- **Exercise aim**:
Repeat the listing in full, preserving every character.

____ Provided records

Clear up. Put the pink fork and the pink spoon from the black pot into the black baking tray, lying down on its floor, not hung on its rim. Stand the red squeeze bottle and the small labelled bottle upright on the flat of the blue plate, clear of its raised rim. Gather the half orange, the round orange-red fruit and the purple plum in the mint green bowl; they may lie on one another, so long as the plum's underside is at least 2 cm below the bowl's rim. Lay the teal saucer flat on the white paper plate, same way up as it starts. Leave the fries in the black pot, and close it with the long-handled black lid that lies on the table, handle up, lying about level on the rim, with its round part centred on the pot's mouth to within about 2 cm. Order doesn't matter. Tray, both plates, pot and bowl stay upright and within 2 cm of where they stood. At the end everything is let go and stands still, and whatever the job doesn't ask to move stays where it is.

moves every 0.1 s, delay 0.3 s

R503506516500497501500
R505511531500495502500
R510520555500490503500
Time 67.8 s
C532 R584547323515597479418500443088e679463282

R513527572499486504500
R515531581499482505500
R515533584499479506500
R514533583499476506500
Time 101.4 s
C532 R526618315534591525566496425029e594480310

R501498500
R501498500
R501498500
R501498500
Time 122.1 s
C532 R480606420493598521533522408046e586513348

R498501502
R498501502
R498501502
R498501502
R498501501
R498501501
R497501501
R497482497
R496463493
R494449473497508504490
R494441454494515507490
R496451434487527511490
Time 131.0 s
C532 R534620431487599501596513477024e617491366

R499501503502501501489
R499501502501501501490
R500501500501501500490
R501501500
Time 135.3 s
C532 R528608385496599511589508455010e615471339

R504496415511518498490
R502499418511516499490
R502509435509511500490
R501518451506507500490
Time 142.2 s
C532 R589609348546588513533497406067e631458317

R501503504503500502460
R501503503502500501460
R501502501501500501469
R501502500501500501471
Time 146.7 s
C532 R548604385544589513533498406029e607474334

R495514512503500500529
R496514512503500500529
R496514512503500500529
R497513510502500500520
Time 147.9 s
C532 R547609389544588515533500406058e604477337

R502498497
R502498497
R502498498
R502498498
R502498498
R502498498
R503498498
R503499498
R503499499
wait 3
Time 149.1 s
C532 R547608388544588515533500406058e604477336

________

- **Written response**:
Clear up. Put the pink fork and the pink spoon from the black pot into the black baking tray, lying down on its floor, not hung on its rim. Stand the red squeeze bottle and the small labelled bottle upright on the flat of the blue plate, clear of its raised rim. Gather the half orange, the round orange-red fruit and the purple plum in the mint green bowl; they may lie on one another, so long as the plum's underside is at least 2 cm below the bowl's rim. Lay the teal saucer flat on the white paper plate, same way up as it starts. Leave the fries in the black pot, and close it with the long-handled black lid that lies on the table, handle up, lying about level on the rim, with its round part centred on the pot's mouth to within about 2 cm. Order doesn't matter. Tray, both plates, pot and bowl stay upright and within 2 cm of where they stood. At the end everything is let go and stands still, and whatever the job doesn't ask to move stays where it is.

moves every 0.1 s, delay 0.3 s

R503506516500497501500
R505511531500495502500
R510520555500490503500
Time 67.8 s
C532 R584547323515597479418500443088e679463282

R513527572499486504500
R515531581499482505500
R515533584499479506500
R514533583499476506500
Time 101.4 s
C532 R526618315534591525566496425029e594480310

R501498500
R501498500
R501498500
R501498500
Time 122.1 s
C532 R480606420493598521533522408046e586513348

R498501502
R498501502
R498501502
R498501502
R498501501
R498501501
R497501501
R497482497
R496463493
R494449473497508504490
R494441454494515507490
R496451434487527511490
Time 131.0 s
C532 R534620431487599501596513477024e617491366

R499501503502501501489
R499501502501501501490
R500501500501501500490
R501501500
Time 135.3 s
C532 R528608385496599511589508455010e615471339

R504496415511518498490
R502499418511516499490
R502509435509511500490
R501518451506507500490
Time 142.2 s
C532 R589609348546588513533497406067e631458317

R501503504503500502460
R501503503502500501460
R501502501501500501469
R501502500501500501471
Time 146.7 s
C532 R548604385544589513533498406029e607474334

R495514512503500500529
R496514512503500500529
R496514512503500500529
R497513510502500500520
Time 147.9 s
C532 R547609389544588515533500406058e604477337

R502498497
R502498497
R502498498
R502498498
R502498498
R502498498
R503498498
R503499498
R503499499
wait 3
Time 149.1 s
C532 R547608388544588515533500406058e604477336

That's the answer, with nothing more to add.